Но в Осло я не знаю синдикалистов. А голый англичанин сидит на краешке кровати и листает мои книги. Он упирает ноготь в имя Илья Эренбург и говорит, что и сам коммунист, так чго никаких проблем. Для него я с радостью побуду коммунистом. Я голышом иду к своей одежде и неспешно одеваюсь, вещь за вещью. Он оборачивается и глядит, но я продолжаю одеваться как ни в чем не бывало, а он остается один со своим нелепым голым белым телом.
– My books, please, – прошу я; он дает мне всю стопку, я беру книги под мышку и спускаюсь по лестнице в гостиничный холл.
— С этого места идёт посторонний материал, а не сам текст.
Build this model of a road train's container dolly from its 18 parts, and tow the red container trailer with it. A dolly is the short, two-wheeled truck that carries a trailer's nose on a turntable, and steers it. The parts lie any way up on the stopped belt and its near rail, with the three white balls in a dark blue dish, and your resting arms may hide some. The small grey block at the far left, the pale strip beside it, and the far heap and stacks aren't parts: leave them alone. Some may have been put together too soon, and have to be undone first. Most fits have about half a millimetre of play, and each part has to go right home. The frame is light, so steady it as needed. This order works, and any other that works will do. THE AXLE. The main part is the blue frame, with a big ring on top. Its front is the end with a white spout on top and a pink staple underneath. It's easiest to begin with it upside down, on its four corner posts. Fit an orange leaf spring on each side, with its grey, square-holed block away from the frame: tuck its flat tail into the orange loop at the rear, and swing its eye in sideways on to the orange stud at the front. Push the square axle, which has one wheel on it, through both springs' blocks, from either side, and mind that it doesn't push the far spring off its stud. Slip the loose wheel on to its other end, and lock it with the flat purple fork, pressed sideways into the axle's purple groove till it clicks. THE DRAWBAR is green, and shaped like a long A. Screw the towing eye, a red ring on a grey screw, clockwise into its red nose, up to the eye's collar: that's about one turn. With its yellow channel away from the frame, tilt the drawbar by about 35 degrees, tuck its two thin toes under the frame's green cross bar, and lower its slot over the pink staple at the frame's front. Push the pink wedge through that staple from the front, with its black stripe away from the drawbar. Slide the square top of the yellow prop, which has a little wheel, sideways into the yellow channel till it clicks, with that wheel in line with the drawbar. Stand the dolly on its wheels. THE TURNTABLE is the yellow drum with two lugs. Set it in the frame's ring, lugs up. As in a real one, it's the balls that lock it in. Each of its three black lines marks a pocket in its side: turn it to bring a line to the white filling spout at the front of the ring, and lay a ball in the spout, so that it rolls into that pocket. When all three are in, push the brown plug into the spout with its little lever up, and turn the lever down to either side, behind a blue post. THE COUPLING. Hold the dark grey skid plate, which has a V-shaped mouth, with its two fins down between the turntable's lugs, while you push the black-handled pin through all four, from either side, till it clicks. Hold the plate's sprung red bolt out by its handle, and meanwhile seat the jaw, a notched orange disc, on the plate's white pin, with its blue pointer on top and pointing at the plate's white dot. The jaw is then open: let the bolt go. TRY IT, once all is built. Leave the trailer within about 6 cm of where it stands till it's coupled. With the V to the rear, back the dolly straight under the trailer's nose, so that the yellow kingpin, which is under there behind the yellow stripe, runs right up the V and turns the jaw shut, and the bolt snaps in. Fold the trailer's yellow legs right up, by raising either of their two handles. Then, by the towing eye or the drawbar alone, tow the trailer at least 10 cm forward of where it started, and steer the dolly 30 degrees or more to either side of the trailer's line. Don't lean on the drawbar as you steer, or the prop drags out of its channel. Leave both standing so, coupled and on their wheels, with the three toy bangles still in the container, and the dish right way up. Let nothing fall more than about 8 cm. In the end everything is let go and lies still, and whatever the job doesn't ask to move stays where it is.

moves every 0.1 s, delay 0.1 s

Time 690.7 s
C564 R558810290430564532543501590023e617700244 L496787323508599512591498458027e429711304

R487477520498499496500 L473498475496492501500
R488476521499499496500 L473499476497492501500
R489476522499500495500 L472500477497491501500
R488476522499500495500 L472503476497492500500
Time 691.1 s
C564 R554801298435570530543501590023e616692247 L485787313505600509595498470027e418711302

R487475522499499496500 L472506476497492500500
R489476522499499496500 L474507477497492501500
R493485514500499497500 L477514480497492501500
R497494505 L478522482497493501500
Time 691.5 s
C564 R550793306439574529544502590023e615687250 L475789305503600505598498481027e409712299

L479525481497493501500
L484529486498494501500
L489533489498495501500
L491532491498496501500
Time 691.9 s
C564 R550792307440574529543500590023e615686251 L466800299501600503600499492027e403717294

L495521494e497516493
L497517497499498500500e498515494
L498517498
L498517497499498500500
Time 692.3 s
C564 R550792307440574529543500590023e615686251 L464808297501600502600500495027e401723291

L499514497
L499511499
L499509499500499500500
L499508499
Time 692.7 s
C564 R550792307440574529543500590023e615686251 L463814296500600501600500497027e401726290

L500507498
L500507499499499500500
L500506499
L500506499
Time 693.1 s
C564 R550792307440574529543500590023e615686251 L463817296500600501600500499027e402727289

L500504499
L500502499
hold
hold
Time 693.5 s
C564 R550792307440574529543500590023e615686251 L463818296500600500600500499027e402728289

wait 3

Я иду себе, вдыхаю пыльный запах каменных стен и замусоренных тротуаров, приглушенную сырость протекающей через город реки и кисловатую сладость пивоварни Шуса, в подвалах которой громоздятся распираемые изнутри огромные медные чаны, а снаружи всегда кто-нибудь стоит, прижавшись к стеклу, и смотрит как зачарованный. По вечерам я одолеваю Трондхеймсвей пешком, чтобы сэкономить деньги на автобусе, но тут же трачу их на кино – я смотрю все подряд. Вечер за вечером я сижу в темноте переполненного зала и гляжу на экран; я поглощаю фильмы, выпуски новостей, документальные ленты и мультики. На "Томе и Джерри" женщина на седьмом ряду заходится от хохота, потом она смеется уже одна на весь зал, и все оборачиваются в ее сторону, но она не может остановиться. И выдержать не может, ей делается плохо, и ее выносят, впуская луч света, потом дверь снова закрывается, и мы слышим, как женщина в фойе одновременно хохочет и рыдает и кричит:
– Ну нет же, нет! Я не хочу!
Я тоже не хочу. Я поднимаюсь и прошу прощения у мерцающего ряда лиц, и всем приходится встать, чтобы выпустить меня. Мимо кассы я выхожу на улицу, где еще светло и тени длинные и где вечернее солнце мягко освещает мой путь вверх по Карлу Юхану. Нигде ни одного знакомого лица, и я сержусь: ну что же Еспер не пишет? Мать раз в месяц присылает письма, в которых говорится, что если я обращусь к свету и сохраню в душе Господа, то счастье осенит меня. Всю Студенческую улицу свет режет мне глаза, но Господь бросил меня давным-давно.